Kevin placed butter and strawberry jam on the table. Maddy shuffled over the faded linoleum of the kitchen and sat down. She drew her legs up to her chest and rested her chin on her knees. He poured her a glass of OJ—they always had the generic store brand from concentrate, but Maddy thought it tasted pretty good. She picked at the toast Kevin set in front of her.
“I’m really sorry about last night,” she said at last.
“It wasn’t your fault, Maddy,” Kevin said, his voice gruffer than usual.

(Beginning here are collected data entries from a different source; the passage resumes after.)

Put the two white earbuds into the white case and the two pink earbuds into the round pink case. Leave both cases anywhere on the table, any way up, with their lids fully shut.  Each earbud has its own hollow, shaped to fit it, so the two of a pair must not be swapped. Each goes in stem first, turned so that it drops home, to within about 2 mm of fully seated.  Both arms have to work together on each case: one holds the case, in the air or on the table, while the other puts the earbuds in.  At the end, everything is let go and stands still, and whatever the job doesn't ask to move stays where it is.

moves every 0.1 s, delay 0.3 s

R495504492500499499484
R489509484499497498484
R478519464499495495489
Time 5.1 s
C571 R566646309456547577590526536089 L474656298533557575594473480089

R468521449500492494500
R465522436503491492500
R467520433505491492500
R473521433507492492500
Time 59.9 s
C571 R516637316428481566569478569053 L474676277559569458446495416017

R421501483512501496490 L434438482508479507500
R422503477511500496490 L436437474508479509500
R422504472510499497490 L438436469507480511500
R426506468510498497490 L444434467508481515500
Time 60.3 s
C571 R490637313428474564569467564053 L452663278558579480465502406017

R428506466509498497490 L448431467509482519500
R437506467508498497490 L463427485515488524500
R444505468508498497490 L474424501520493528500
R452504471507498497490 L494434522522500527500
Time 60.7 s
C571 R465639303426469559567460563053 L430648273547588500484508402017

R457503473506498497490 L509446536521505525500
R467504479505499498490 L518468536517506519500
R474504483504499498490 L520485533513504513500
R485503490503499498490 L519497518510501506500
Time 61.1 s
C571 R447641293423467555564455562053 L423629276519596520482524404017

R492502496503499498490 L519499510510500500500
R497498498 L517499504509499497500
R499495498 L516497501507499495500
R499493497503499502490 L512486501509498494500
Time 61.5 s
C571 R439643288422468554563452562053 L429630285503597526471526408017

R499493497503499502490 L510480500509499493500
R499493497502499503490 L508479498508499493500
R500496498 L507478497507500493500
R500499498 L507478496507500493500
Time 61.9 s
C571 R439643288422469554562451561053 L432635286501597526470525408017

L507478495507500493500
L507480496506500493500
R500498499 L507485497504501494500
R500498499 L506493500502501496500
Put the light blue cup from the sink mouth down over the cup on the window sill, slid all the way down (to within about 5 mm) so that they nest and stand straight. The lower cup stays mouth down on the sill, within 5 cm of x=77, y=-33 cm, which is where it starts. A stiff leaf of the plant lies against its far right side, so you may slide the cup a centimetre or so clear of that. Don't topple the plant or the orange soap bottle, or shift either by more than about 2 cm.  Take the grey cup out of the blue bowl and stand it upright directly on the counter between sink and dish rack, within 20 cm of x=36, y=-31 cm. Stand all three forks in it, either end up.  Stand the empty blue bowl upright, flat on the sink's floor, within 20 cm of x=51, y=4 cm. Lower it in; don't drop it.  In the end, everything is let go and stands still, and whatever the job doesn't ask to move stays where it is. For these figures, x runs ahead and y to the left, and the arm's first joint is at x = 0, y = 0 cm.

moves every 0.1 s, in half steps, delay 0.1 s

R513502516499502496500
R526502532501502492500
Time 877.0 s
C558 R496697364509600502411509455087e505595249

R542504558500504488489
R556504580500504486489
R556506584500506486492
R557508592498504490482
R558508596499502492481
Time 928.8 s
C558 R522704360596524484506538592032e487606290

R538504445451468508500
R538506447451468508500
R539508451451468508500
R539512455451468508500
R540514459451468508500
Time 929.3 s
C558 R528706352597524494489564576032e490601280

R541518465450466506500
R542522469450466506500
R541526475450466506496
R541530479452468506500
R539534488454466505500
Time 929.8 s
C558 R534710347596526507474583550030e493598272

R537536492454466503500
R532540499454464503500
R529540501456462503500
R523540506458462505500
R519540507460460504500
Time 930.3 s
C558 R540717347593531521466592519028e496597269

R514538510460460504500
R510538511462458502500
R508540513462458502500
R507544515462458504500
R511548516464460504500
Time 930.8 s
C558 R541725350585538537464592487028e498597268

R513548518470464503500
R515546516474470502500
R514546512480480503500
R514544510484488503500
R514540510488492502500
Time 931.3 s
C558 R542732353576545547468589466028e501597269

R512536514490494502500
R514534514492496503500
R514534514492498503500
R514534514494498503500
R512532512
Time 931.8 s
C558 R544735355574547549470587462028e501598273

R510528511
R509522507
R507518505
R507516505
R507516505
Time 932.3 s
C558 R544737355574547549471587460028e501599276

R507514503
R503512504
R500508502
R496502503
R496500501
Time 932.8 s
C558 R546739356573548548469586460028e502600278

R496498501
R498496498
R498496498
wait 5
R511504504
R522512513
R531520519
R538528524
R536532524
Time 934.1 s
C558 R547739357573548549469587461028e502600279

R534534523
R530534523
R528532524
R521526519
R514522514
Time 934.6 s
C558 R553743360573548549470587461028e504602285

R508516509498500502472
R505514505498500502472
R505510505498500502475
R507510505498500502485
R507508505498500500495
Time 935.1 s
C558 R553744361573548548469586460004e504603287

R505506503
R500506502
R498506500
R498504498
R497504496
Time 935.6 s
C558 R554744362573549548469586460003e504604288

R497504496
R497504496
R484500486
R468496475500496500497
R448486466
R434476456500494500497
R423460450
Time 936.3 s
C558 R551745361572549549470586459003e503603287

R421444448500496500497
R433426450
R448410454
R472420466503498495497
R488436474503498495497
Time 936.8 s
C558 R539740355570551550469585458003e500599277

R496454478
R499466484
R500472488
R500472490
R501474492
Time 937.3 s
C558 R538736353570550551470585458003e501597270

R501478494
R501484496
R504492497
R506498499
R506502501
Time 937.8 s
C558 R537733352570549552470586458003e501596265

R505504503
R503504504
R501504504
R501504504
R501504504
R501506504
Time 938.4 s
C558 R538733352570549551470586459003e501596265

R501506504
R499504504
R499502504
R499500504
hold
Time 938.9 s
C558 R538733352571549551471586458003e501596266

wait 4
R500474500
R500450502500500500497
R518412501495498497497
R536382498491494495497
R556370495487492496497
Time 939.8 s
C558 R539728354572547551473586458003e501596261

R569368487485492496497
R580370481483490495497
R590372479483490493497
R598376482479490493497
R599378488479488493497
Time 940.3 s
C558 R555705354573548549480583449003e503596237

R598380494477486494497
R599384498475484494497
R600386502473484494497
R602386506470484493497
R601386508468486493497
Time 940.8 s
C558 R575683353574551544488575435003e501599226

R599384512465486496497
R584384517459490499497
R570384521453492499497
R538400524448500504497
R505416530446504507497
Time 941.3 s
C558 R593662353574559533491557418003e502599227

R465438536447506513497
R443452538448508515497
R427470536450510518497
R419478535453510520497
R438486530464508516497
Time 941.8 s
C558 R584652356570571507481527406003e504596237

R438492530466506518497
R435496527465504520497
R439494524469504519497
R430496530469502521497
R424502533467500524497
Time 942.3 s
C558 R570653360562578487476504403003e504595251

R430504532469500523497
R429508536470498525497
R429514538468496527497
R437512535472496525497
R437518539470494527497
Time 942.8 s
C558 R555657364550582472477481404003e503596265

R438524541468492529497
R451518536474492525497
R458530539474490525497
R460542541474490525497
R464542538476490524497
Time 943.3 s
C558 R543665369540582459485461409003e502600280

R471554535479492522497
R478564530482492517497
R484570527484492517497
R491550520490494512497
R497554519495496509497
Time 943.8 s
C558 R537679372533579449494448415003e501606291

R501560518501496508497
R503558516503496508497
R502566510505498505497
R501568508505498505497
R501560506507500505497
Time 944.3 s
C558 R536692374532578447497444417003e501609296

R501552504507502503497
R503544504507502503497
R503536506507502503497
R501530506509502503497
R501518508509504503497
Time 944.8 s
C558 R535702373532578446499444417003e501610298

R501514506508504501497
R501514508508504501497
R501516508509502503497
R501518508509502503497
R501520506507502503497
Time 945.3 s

“Well, I’m sorry I let things get as far as I did. Even though he asked for an application—” she said, then stopped herself. It was so embarrassing to think about in their little kitchen in the daylight. Interviewing the world’s most famous Angel for a part-time position at Kevin’s Diner. And the way he had . . . bewitched her. The way he had made her believe there was something between them. Stupid, stupid girl. “I just should have been more careful,” she muttered, and took a vicious bite of her toast. “Are you sure you don’t need help with the cleanup?”
Kevin shook his head. “No, it’s really not that bad,” he said. “Just some broken plates and glasses; we’ll be open for lunch.”
“Okay,” she said, not quite meeting his eyes. She let the guilt wash over her.
She walked to school with her head down and her hood up, as usual. She waded through the usual crowds, not looking up until she got to school. When she did, she was surprised to see a curious pair of eyes staring back at her. A girl from calc, Maddy thought her name was Lucy, had been watching her. Maddy quickly looked away, hiding herself behind a curtain of hair until the girl had passed. It was odd. Maddy turned and saw a pair of guys, sophomores, looking at her too. Their gaze was curious, intent. Something was different.
As she approached her locker, she could already see Gwen there, waiting impatiently for her. Her eyes looked like they were about to bug out of their sockets.
“Hey,” Maddy said as she approached.
“You little bitch!” Gwen exclaimed, holding her phone out. On the screen, to Maddy’s shock, was a picture taken in Kevin’s Diner. A picture from last night. There was Maddy standing just behind Jackson Godspeed, looking terrified, in her waitress uniform. Ew. The headline under the photo read in all caps:
“JACKSON GODSPEED TRASHES DINER”
Maddy could feel the hot blood rushing into her cheeks as she read the blog’s embellished detailing of the previous night.
“You’re on every Angel blog,” Gwen said excitedly. “Now, I want details and they better be juicy!”
Maddy hazarded a glance down the hall. More intrusive eyes stared back. Assessing. Prying. Even the cheerleaders were looking at her. Everybody knew. She opened her locker and tried to use the door as a shield for her face.
“Nothing really happened,” she said as she pulled her books out.